Tudo Menos Economia

Por

Bagão Félix, Francisco Louçã e Ricardo Cabral

António Bagão Félix

24 de Maio de 2015, 08:45

Por

Jacarandás, de volta

jacaranda 2Domingo de Maio em Lisboa, de novo engalanada pela exuberância dos cachos de flores dos Jacarandás (Jacaranda mimosifolia, D.Don). O azul violáceo das panículas trombetadas surge em todo o seu esplendor por cima do castanho dos ramos desengonçados que lhes dão maternidade. Uma das suas mais fulgentes manifestações da natureza arbórea.

Uma árvore com uma vivência anual algo estranha para Portugal.
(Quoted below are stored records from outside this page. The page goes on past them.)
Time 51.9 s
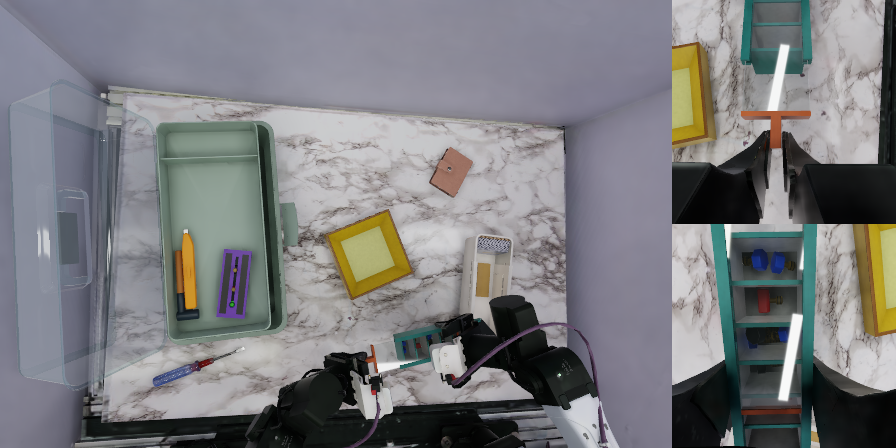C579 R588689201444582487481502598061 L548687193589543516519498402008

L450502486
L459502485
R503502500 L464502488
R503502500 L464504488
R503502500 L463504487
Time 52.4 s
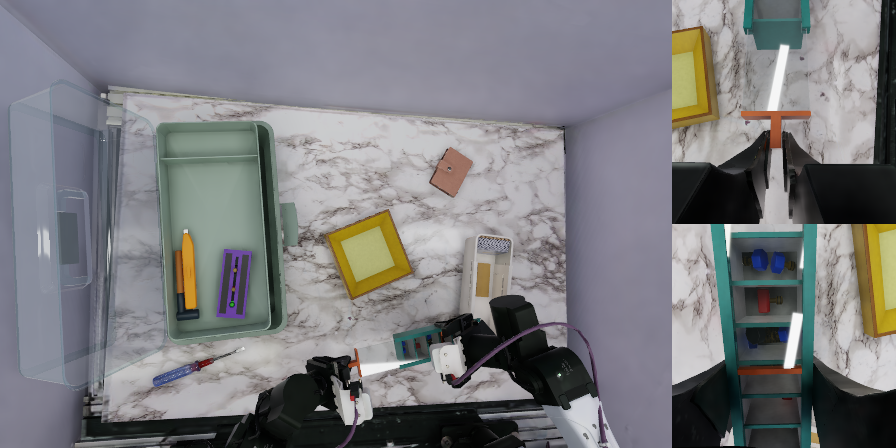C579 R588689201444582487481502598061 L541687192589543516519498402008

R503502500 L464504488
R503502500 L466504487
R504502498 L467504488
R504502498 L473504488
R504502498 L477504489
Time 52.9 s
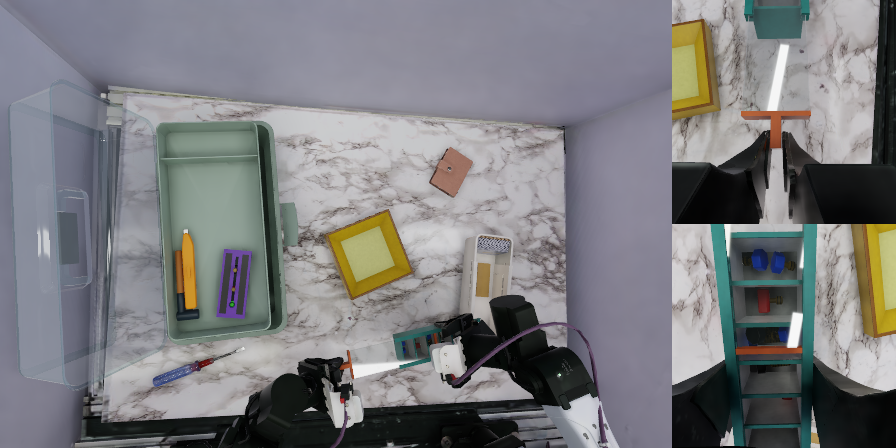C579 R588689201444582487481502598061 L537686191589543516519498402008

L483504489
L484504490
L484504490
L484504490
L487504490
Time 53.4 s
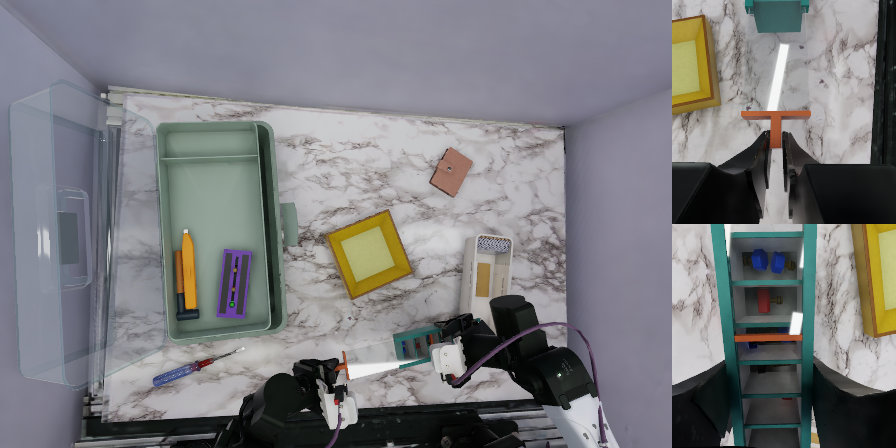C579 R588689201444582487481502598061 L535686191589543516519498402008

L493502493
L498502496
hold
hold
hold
Não segue a regra geral de se desnudar no Inverno. No entanto, é caducifólia (ou quase) como a maioria das árvores companheiras de parques e ruas mas, ao contrário destas, não perde as folhas a partir do Outono, mas mais lá para a frente. Aliás, não chega a ficar completamente sem folhas. Por isso, se diz que tem folhas marcescentes, o que significa que não se soltam dos ramos quando estiolam e secam, mas quando surge a nova rebentação.

O nome jacarandá é já de si musical, quase bachiano, com a sonoridade polifónica das sílabas provindas dos índios tupi.

As flores perfumadas formam tapetes à volta do perímetro da copa, sempre irregular. Pela sua textura viscosa, há quem, menos sensível à bela prodigalidade, fique incomodado pelos passeios e automóveis se cobrirem das flores após a inevitável despedida.

Em Lisboa, nas Avenidas Novas, na Rua Castilho, na Avenida D. Carlos ou no parque Eduardo VII – só para citar as artérias mais sortudas – podemos observar a notável síntese entre a árvore isolada e o conjunto. O resultado é maior do que a soma das parcelas e varia em função da luz de cada dia. Nas manhãs mais sombrias, surgem com uma cor mais intimista, numa junção singela com o tom mais ou menos plúmbeo do céu. Nos dias de sol luzidio e mediterrânico de uma Lisboa meia arabizada sobressaem os tons de pigmentos mais azuis do que os de magenta. É o triplo holismo da passagem de uma das suas flores para o conjunto de uma inflorescência, de todas as inflorescências para a árvore e de cada uma destas para o conjunto das árvores.

O jacarandá é, também, um bom exercício para a difícil distinção das cores entre o azul e o vermelho. As suas corolas bilabiadas são para uns mais roxas, para outros mais púrpura, violeta, lilás, magenta e até essa cor estranha de índigo.

Na África do Sul, o jacarandá é considerado uma árvore nacional. Em Pretória, é vista aos milhares pelas artérias, parques e jardins. O tempo de floração coincide, nesta cidade, com o período universitário de exames, dando origem a uma curiosa tradição: sempre que uma flor cai em cima da cabeça de um estudante, certo é que passará nos seus exames. Infelizmente, nem sempre se concretiza esta lenda, mas a culpa, por certo, não é da árvore…

jacaranda 3Os frutos – cápsulas, verdes de início – amadurecem e secam em tons de castanho. No Outono, porque deiscentes, abrem-se como um bivalve e deixam cair em suaves e alegres movimentos as minúsculas e numerosas sementes cor de café, com asas membranosas. Têm uma forma imperfeitamente oval e uma textura algo carnosa e lenhosa, ainda que achatada. Fazem lembrar as conchas em Portugal, não fossemos nós um país de mar pela terra dentro. Em Espanha, a associação faz-se com as castanholas e, em França, com as ostras.

Eugénio de Andrade haveria de escrever sobre o exotismo desta árvore sul-americana: “nesta Lisboa, onde mansos e lisos os dias passam a ver as gaivotas, e a cor dos jacarandás floridos se mistura à do Tejo, em flor também”.

Aproveitemos o acolhimento de cores, perfumes e movimentos dos jacarandás, entre a memória do ano pretérito e a saudade para o ano vindouro.